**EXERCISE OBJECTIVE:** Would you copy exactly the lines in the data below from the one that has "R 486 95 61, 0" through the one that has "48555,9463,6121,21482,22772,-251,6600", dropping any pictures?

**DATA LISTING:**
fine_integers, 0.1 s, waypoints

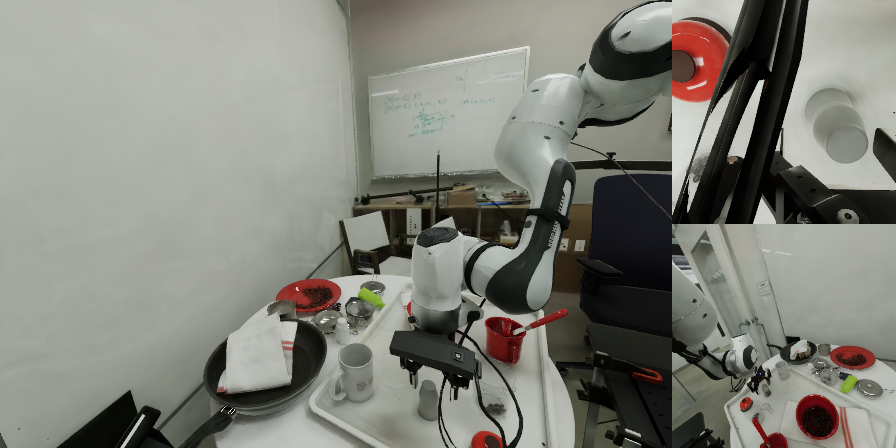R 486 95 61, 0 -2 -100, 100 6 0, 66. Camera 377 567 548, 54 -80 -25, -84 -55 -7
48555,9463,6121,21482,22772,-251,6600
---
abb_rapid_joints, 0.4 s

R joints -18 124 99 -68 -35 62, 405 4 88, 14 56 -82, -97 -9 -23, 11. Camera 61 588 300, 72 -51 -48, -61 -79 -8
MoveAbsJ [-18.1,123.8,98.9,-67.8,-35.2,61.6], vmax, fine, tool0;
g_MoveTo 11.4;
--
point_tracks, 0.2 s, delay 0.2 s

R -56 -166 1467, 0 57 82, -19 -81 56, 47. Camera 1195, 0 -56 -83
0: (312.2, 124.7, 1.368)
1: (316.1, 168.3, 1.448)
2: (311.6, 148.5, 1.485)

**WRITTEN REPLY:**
R 486 95 61, 0 -2 -100, 100 6 0, 66. Camera 377 567 548, 54 -80 -25, -84 -55 -7
48555,9463,6121,21482,22772,-251,6600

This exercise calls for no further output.